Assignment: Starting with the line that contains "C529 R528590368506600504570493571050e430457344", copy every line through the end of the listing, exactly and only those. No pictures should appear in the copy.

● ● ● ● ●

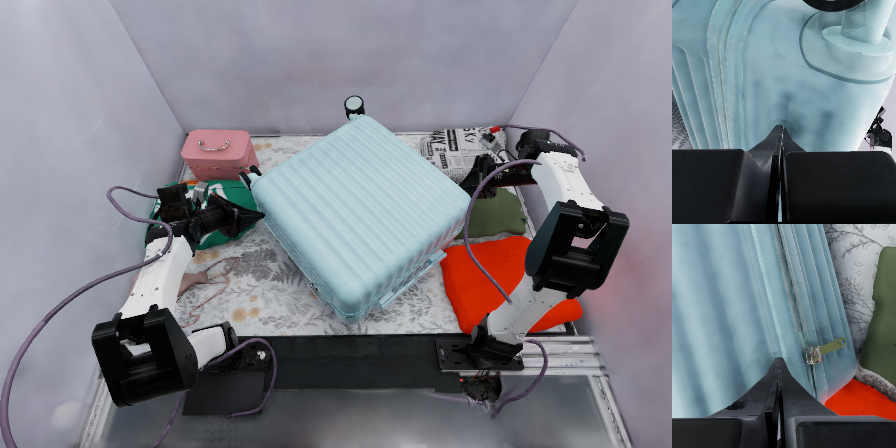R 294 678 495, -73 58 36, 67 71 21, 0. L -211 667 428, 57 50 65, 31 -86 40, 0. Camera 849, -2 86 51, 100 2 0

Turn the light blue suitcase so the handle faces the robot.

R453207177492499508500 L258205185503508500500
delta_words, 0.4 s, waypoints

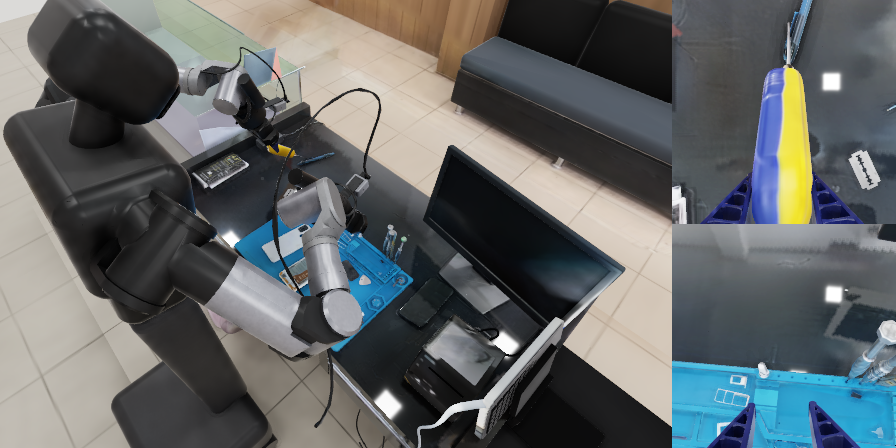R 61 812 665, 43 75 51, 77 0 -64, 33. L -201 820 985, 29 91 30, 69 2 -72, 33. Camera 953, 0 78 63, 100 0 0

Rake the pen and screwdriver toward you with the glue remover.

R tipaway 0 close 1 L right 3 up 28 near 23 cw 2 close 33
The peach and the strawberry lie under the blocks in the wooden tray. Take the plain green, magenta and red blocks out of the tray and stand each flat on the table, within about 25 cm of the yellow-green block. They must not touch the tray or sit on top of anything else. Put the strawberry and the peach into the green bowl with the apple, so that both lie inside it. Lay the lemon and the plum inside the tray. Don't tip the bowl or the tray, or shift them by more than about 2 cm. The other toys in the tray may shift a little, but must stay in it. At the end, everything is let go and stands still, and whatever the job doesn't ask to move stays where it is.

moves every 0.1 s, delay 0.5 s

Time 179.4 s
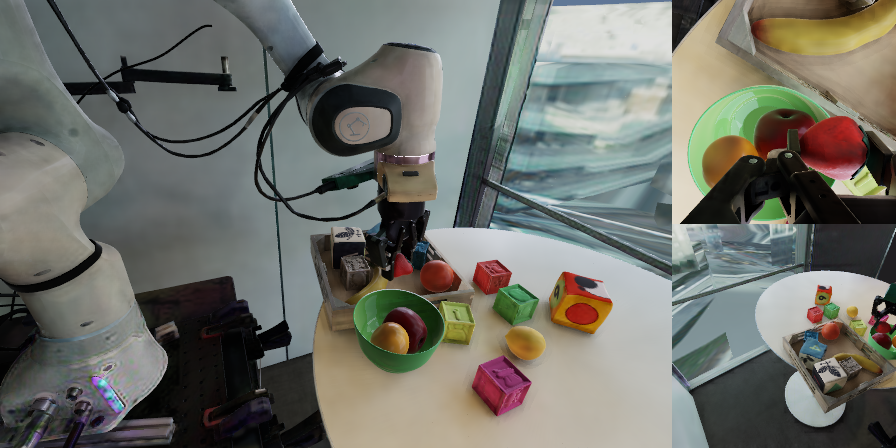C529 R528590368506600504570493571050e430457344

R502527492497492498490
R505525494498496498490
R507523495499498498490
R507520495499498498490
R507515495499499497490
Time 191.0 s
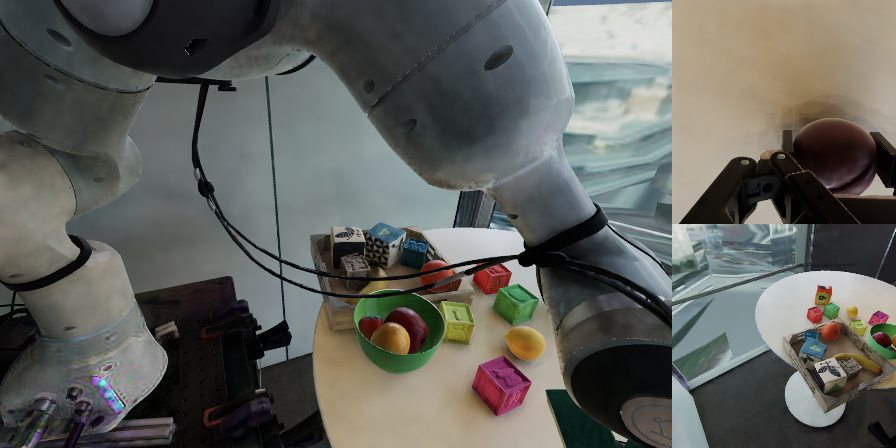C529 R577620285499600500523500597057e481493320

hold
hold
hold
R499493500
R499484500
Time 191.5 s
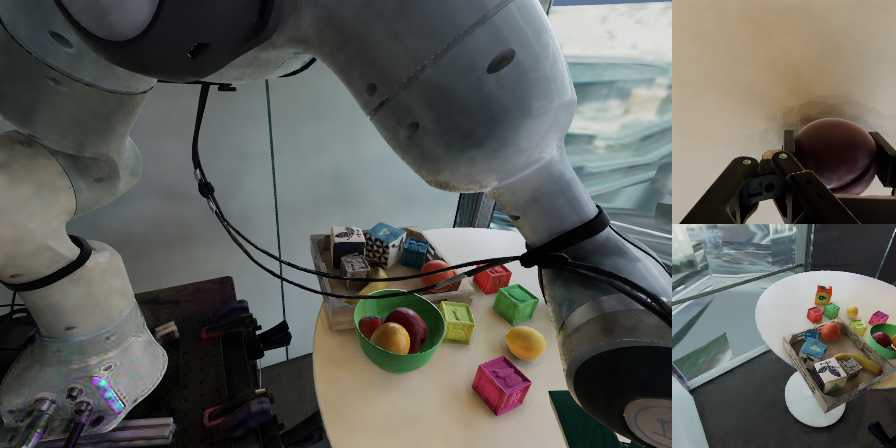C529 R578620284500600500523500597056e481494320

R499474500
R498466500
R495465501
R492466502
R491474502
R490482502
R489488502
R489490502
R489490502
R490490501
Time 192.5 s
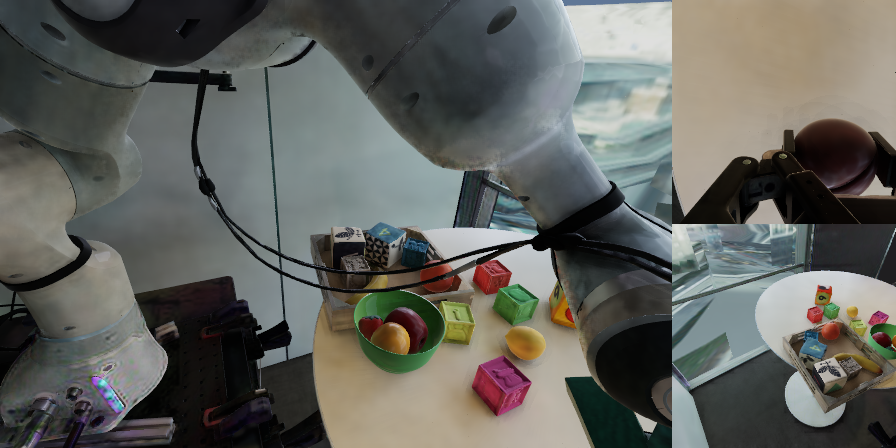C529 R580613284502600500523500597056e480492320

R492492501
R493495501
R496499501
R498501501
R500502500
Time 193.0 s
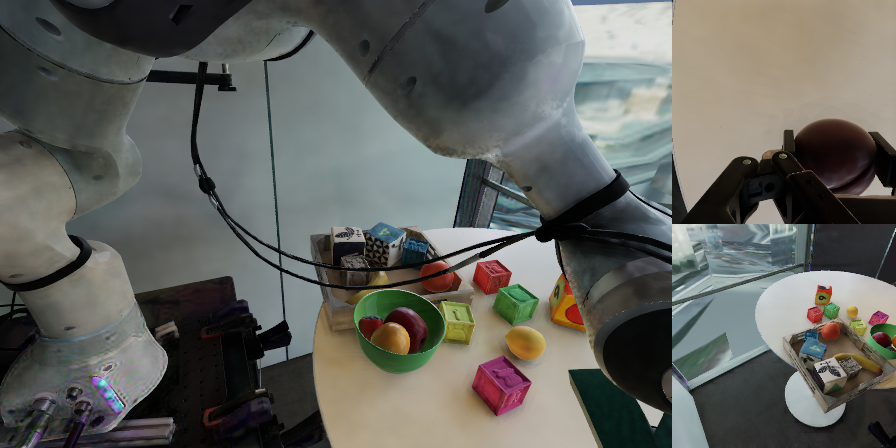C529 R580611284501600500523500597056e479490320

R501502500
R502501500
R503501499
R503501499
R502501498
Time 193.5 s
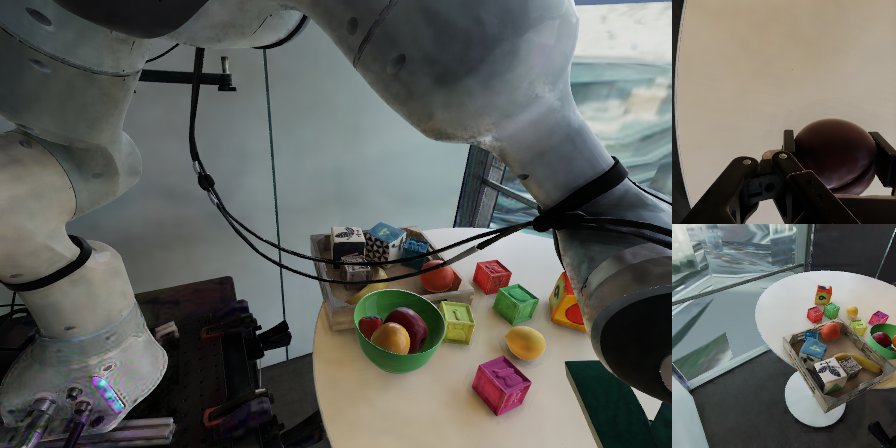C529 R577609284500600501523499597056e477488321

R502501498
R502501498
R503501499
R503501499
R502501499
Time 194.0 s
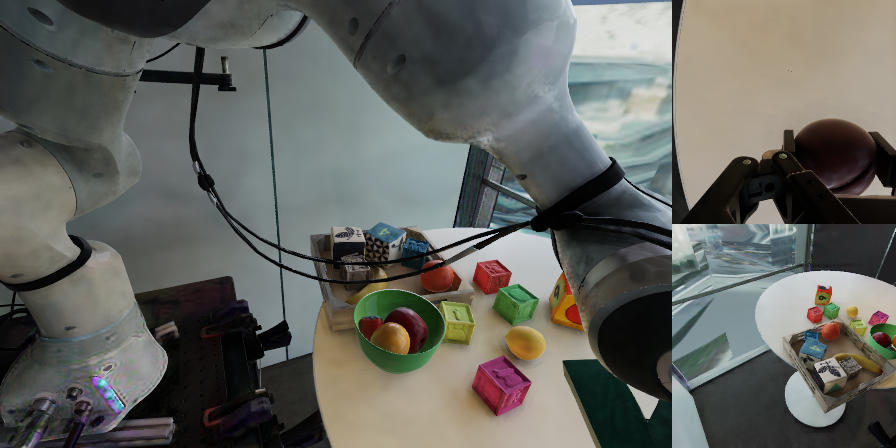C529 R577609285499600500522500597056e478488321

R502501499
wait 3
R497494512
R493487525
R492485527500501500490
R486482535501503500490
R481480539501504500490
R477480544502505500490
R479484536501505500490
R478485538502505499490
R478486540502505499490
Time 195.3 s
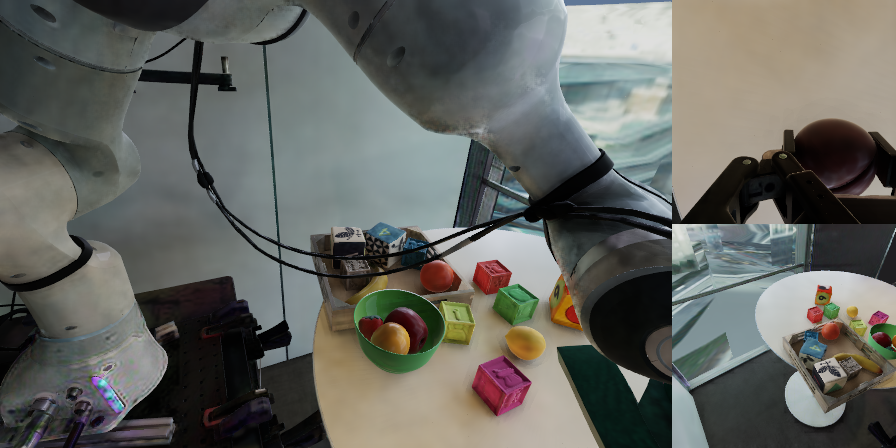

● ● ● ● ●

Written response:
C529 R528590368506600504570493571050e430457344

R502527492497492498490
R505525494498496498490
R507523495499498498490
R507520495499498498490
R507515495499499497490
Time 191.0 s
C529 R577620285499600500523500597057e481493320

hold
hold
hold
R499493500
R499484500
Time 191.5 s
C529 R578620284500600500523500597056e481494320

R499474500
R498466500
R495465501
R492466502
R491474502
R490482502
R489488502
R489490502
R489490502
R490490501
Time 192.5 s
C529 R580613284502600500523500597056e480492320

R492492501
R493495501
R496499501
R498501501
R500502500
Time 193.0 s
C529 R580611284501600500523500597056e479490320

R501502500
R502501500
R503501499
R503501499
R502501498
Time 193.5 s
C529 R577609284500600501523499597056e477488321

R502501498
R502501498
R503501499
R503501499
R502501499
Time 194.0 s
C529 R577609285499600500522500597056e478488321

R502501499
wait 3
R497494512
R493487525
R492485527500501500490
R486482535501503500490
R481480539501504500490
R477480544502505500490
R479484536501505500490
R478485538502505499490
R478486540502505499490
Time 195.3 s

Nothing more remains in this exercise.